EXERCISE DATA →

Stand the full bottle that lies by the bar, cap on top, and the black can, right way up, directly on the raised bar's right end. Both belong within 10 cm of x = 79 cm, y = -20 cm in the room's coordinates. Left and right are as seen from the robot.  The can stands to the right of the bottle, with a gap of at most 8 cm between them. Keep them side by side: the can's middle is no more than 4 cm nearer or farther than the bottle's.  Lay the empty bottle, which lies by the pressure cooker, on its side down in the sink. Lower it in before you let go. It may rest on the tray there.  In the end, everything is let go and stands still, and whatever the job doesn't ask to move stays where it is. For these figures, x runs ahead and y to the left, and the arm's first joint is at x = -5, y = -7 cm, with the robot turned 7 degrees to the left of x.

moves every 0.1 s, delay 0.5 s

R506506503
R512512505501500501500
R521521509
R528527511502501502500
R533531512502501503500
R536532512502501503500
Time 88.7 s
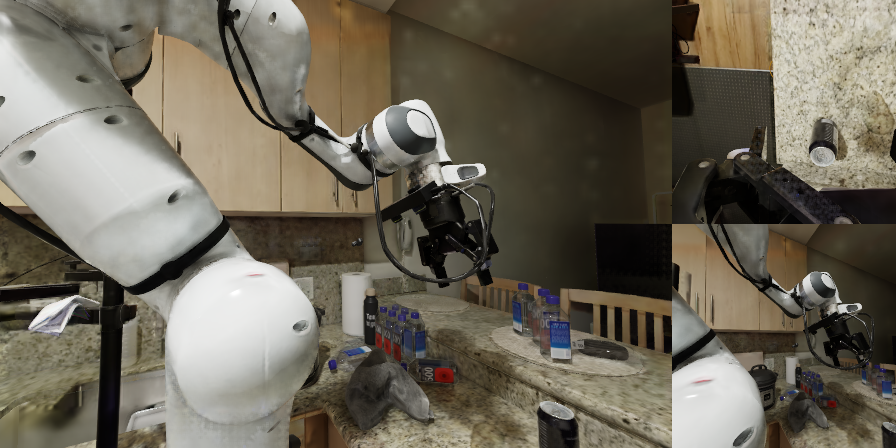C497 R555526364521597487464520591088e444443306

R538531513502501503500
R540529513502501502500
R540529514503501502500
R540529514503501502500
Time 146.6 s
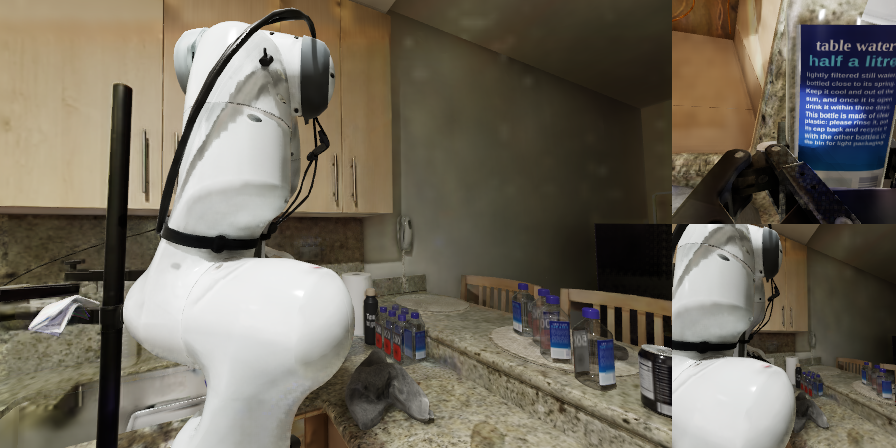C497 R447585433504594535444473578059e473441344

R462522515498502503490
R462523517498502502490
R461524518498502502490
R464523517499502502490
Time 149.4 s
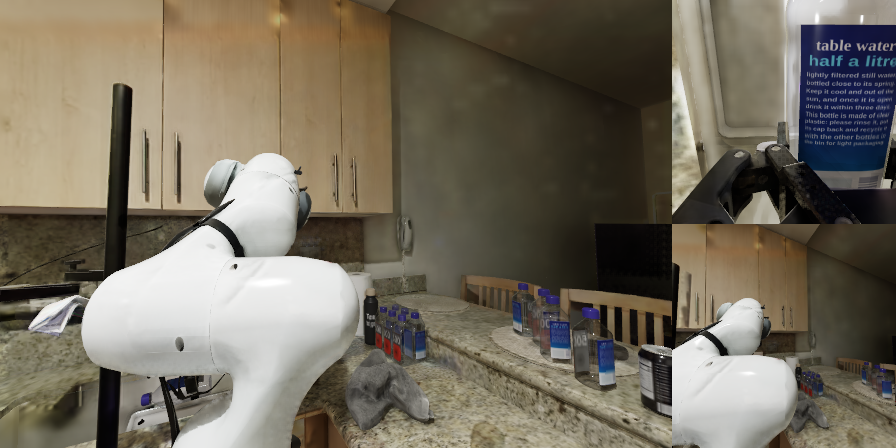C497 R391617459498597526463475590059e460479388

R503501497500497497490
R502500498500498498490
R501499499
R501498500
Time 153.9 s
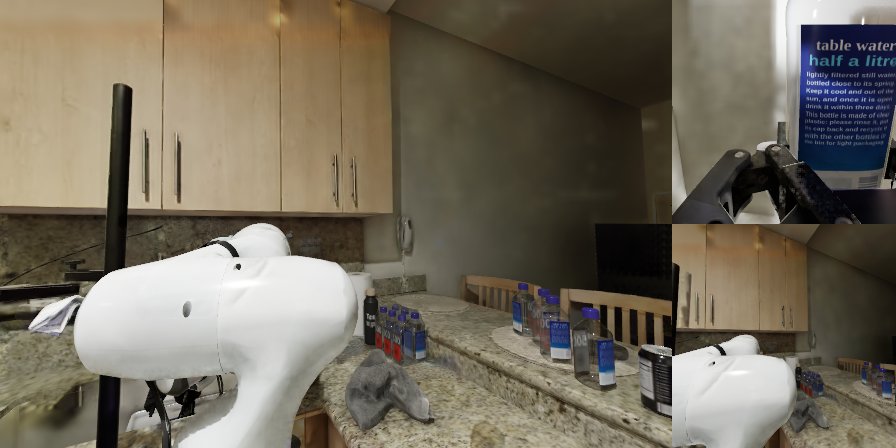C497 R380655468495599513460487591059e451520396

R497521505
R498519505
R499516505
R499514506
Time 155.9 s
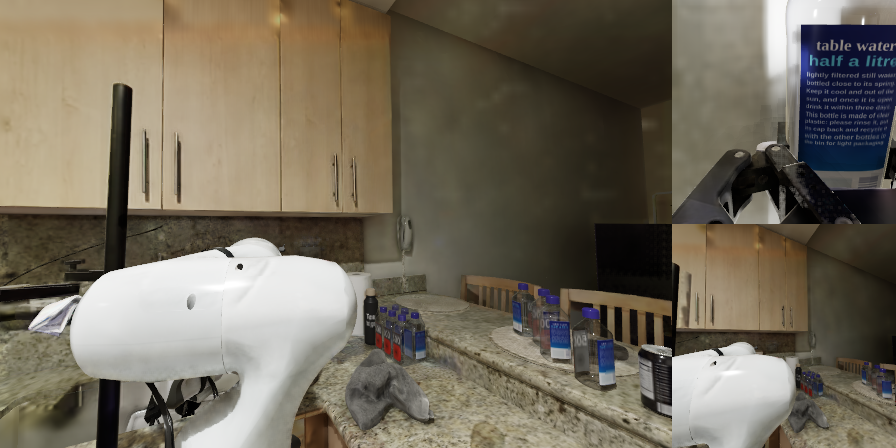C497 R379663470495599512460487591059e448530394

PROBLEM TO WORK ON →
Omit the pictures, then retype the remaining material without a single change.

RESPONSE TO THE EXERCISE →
Stand the full bottle that lies by the bar, cap on top, and the black can, right way up, directly on the raised bar's right end. Both belong within 10 cm of x = 79 cm, y = -20 cm in the room's coordinates. Left and right are as seen from the robot.  The can stands to the right of the bottle, with a gap of at most 8 cm between them. Keep them side by side: the can's middle is no more than 4 cm nearer or farther than the bottle's.  Lay the empty bottle, which lies by the pressure cooker, on its side down in the sink. Lower it in before you let go. It may rest on the tray there.  In the end, everything is let go and stands still, and whatever the job doesn't ask to move stays where it is. For these figures, x runs ahead and y to the left, and the arm's first joint is at x = -5, y = -7 cm, with the robot turned 7 degrees to the left of x.

moves every 0.1 s, delay 0.5 s

R506506503
R512512505501500501500
R521521509
R528527511502501502500
R533531512502501503500
R536532512502501503500
Time 88.7 s
C497 R555526364521597487464520591088e444443306

R538531513502501503500
R540529513502501502500
R540529514503501502500
R540529514503501502500
Time 146.6 s
C497 R447585433504594535444473578059e473441344

R462522515498502503490
R462523517498502502490
R461524518498502502490
R464523517499502502490
Time 149.4 s
C497 R391617459498597526463475590059e460479388

R503501497500497497490
R502500498500498498490
R501499499
R501498500
Time 153.9 s
C497 R380655468495599513460487591059e451520396

R497521505
R498519505
R499516505
R499514506
Time 155.9 s
C497 R379663470495599512460487591059e448530394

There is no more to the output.